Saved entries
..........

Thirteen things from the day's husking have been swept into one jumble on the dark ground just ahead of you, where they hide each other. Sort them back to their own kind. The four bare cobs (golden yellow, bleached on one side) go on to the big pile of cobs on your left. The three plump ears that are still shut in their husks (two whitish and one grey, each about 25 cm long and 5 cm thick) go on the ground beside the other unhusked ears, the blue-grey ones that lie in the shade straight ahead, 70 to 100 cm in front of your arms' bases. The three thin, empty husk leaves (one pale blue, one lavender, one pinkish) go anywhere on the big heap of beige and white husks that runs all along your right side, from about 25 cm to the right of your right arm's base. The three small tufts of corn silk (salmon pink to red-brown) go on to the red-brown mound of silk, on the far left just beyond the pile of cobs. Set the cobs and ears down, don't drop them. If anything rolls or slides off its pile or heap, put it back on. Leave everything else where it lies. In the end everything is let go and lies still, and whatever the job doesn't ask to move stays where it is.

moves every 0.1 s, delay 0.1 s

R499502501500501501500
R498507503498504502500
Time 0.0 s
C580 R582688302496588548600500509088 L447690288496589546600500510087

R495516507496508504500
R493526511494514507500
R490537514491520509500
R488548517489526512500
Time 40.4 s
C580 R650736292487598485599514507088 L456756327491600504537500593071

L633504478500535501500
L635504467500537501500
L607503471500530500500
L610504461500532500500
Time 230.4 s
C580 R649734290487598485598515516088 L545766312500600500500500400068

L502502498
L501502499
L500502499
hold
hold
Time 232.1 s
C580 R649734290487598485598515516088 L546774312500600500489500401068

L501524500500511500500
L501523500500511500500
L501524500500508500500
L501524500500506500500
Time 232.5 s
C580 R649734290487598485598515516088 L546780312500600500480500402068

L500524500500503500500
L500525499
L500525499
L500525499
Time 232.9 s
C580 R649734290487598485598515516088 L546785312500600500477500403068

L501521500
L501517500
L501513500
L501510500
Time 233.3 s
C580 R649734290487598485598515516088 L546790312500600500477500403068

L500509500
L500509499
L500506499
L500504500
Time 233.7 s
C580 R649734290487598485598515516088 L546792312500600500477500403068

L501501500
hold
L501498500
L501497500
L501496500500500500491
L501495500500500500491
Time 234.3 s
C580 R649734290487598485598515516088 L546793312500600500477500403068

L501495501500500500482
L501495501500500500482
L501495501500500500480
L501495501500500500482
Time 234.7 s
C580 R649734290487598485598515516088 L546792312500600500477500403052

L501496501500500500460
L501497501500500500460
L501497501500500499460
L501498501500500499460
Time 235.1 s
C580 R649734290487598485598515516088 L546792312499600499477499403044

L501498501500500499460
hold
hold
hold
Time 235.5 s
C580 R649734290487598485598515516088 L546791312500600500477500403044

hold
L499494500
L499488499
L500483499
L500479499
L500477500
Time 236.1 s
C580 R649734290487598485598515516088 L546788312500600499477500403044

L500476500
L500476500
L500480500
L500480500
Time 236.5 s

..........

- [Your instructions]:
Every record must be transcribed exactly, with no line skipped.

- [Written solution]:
Thirteen things from the day's husking have been swept into one jumble on the dark ground just ahead of you, where they hide each other. Sort them back to their own kind. The four bare cobs (golden yellow, bleached on one side) go on to the big pile of cobs on your left. The three plump ears that are still shut in their husks (two whitish and one grey, each about 25 cm long and 5 cm thick) go on the ground beside the other unhusked ears, the blue-grey ones that lie in the shade straight ahead, 70 to 100 cm in front of your arms' bases. The three thin, empty husk leaves (one pale blue, one lavender, one pinkish) go anywhere on the big heap of beige and white husks that runs all along your right side, from about 25 cm to the right of your right arm's base. The three small tufts of corn silk (salmon pink to red-brown) go on to the red-brown mound of silk, on the far left just beyond the pile of cobs. Set the cobs and ears down, don't drop them. If anything rolls or slides off its pile or heap, put it back on. Leave everything else where it lies. In the end everything is let go and lies still, and whatever the job doesn't ask to move stays where it is.

moves every 0.1 s, delay 0.1 s

R499502501500501501500
R498507503498504502500
Time 0.0 s
C580 R582688302496588548600500509088 L447690288496589546600500510087

R495516507496508504500
R493526511494514507500
R490537514491520509500
R488548517489526512500
Time 40.4 s
C580 R650736292487598485599514507088 L456756327491600504537500593071

L633504478500535501500
L635504467500537501500
L607503471500530500500
L610504461500532500500
Time 230.4 s
C580 R649734290487598485598515516088 L545766312500600500500500400068

L502502498
L501502499
L500502499
hold
hold
Time 232.1 s
C580 R649734290487598485598515516088 L546774312500600500489500401068

L501524500500511500500
L501523500500511500500
L501524500500508500500
L501524500500506500500
Time 232.5 s
C580 R649734290487598485598515516088 L546780312500600500480500402068

L500524500500503500500
L500525499
L500525499
L500525499
Time 232.9 s
C580 R649734290487598485598515516088 L546785312500600500477500403068

L501521500
L501517500
L501513500
L501510500
Time 233.3 s
C580 R649734290487598485598515516088 L546790312500600500477500403068

L500509500
L500509499
L500506499
L500504500
Time 233.7 s
C580 R649734290487598485598515516088 L546792312500600500477500403068

L501501500
hold
L501498500
L501497500
L501496500500500500491
L501495500500500500491
Time 234.3 s
C580 R649734290487598485598515516088 L546793312500600500477500403068

L501495501500500500482
L501495501500500500482
L501495501500500500480
L501495501500500500482
Time 234.7 s
C580 R649734290487598485598515516088 L546792312500600500477500403052

L501496501500500500460
L501497501500500500460
L501497501500500499460
L501498501500500499460
Time 235.1 s
C580 R649734290487598485598515516088 L546792312499600499477499403044

L501498501500500499460
hold
hold
hold
Time 235.5 s
C580 R649734290487598485598515516088 L546791312500600500477500403044

hold
L499494500
L499488499
L500483499
L500479499
L500477500
Time 236.1 s
C580 R649734290487598485598515516088 L546788312500600499477500403044

L500476500
L500476500
L500480500
L500480500
Time 236.5 s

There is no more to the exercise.